2025, Dec 19 09:00

Fix Flask 3.0 performance and socket leaks: manage a shared requests.Session with before_serving/after_serving

Speed up a Flask 3.0 Python 3.12 service calling a REST API by reusing one requests.Session with serving lifecycle hooks to prevent socket leaks and warnings.

Building a Flask 3.0 micro-service on Python 3.12 that calls an external REST API on nearly every request quickly exposes a performance and stability pitfall. If each route constructs its own requests.Session, responses slow down and sockets start leaking under load. Switching to a bare global session may look tempting, but that approach surfaces a resource warning and still leaves lifecycle management unclear. The goal is straightforward: reuse a single requests.Session across all incoming requests and close it exactly once when the application shuts down.

Problem code

The pattern below creates a new session for every request, which is slow and leads to socket leaks under pressure.

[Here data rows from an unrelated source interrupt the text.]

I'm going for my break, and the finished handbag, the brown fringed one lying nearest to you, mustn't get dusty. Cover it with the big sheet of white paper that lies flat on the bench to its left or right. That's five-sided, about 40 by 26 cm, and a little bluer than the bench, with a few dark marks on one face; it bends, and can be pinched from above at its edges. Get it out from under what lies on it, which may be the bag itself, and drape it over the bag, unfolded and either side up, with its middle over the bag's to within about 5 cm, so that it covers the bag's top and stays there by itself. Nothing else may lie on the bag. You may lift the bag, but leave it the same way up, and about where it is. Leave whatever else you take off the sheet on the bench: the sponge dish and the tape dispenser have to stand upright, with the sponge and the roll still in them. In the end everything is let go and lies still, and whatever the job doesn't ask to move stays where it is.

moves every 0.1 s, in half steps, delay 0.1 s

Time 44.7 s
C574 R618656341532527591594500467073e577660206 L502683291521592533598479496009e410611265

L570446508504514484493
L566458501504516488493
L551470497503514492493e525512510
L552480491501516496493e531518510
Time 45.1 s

from flask import Flask, jsonify
import requests
svc = Flask(__name__)
@svc.get("/info")
def fetch_info():
    with requests.Session() as http:
        resp = http.get("https://api.example.com/info")
    return jsonify(resp.json())

What actually goes wrong

Each route invocation spins up a fresh requests.Session and tears it down immediately after, which is inefficient and, under load, leaks sockets. Replacing it with a plain global session object triggers a resource warning. In other words, neither per-request construction nor an unmanaged global solves the problem of safe reuse and deterministic shutdown.

Solution

Use Flask serving-lifecycle hooks that run exactly when needed. The @app.before_serving hook runs once per worker right before the first request is accepted, which is the right moment to create a shared requests.Session. The @app.after_serving hook runs once on a clean shutdown, which is the right moment to close that session exactly once. Store the session on the application object so it’s available to all routes in the same worker.

Corrected code

from flask import Flask, jsonify
import requests
service = Flask(__name__)
@service.before_serving
def prepare_http_client():
    service.shared_session = requests.Session()
@service.after_serving
def teardown_http_client():
    service.shared_session.close()
@service.get("/info")
def read_info():
    reply = service.shared_session.get("https://api.example.com/info")
    return jsonify(reply.json())

Why this matters

This approach reuses a single session for all requests handled by a worker, avoids the per-request overhead that slows down responses, and prevents the socket leaks observed under load. It also removes the resource warning that appears with an unmanaged global by tying session lifetime to the application lifecycle: created once before serving and closed once on clean shutdown.

Takeaways

When a Flask 3.0 service needs to call an external REST API frequently, avoid creating a new requests.Session in each route and avoid unscoped globals. Put the session on the application object and manage it with @app.before_serving and @app.after_serving. This ensures predictable reuse and a single, clean close when the process stops.